Reed--Muller (RM) codes, a classical family of codes known for their elegant algebraic structure, have recently been shown to achieve capacity under maximum-likelihood (ML) decoding on the binary erasure channel and this has rekindled interest in their efficient decoding. We consider the code family RM(m-3,m) and develop a new ML decoder, for transmission over the binary symmetric channel, that exploits their large symmetry group. The new decoder has complexity O(m^3), which is lower than an earlier method introduced by Seroussi and Lempel in 1983.
Bio: Andrew Thangaraj received his B.Tech in Electrical Engineering from the Indian Institute of Technology (IIT), Madras, India in 1998 and a PhD in Electrical Engineering from the Georgia Institute of Technology, Atlanta, USA in 2003. He was a post-doctoral researcher at the GTL-CNRS Telecom lab at Georgia Tech Lorraine, Metz, France from August 2003 to May 2004. From June 2004, he has been with the Department of Electrical Engineering, IIT Madras, where he is currently a professor. From Jan 2012 to Jan 2018, he served as Editor for the IEEE Transactions on Communications.

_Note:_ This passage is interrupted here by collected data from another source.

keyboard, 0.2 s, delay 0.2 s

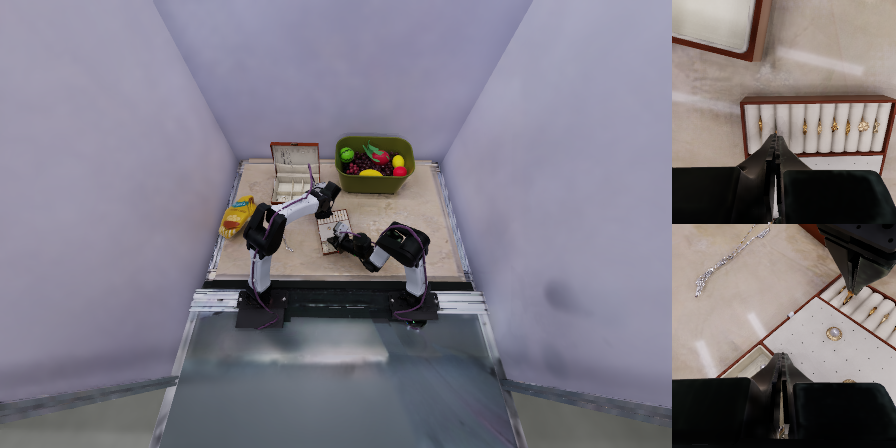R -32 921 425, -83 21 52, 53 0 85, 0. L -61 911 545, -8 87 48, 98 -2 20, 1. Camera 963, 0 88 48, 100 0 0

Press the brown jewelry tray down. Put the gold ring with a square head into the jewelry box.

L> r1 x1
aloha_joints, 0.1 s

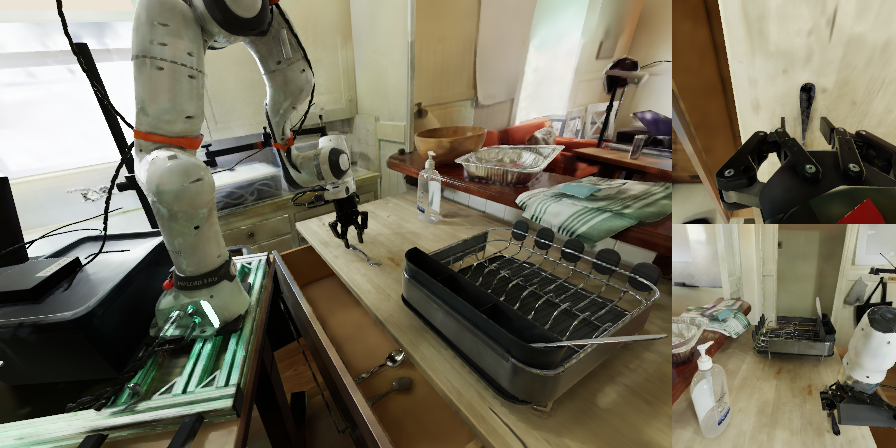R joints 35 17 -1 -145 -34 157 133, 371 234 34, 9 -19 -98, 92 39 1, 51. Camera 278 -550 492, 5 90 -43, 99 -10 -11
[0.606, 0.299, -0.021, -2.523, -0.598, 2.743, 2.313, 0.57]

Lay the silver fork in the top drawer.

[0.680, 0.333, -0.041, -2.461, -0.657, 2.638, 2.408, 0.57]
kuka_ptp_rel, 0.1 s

Since July 2018, he has been serving as an Associate Editor for Coding Techniques for the IEEE Transactions on Information Theory. Since Oct 2011, he has been serving as NPTEL coordinator at IIT Madras. He has played a key role in initiating and running NPTEL online courses and certification. He is currently a National MOOCs Coordinator for NPTEL in the SWAYAM project of the MHRD.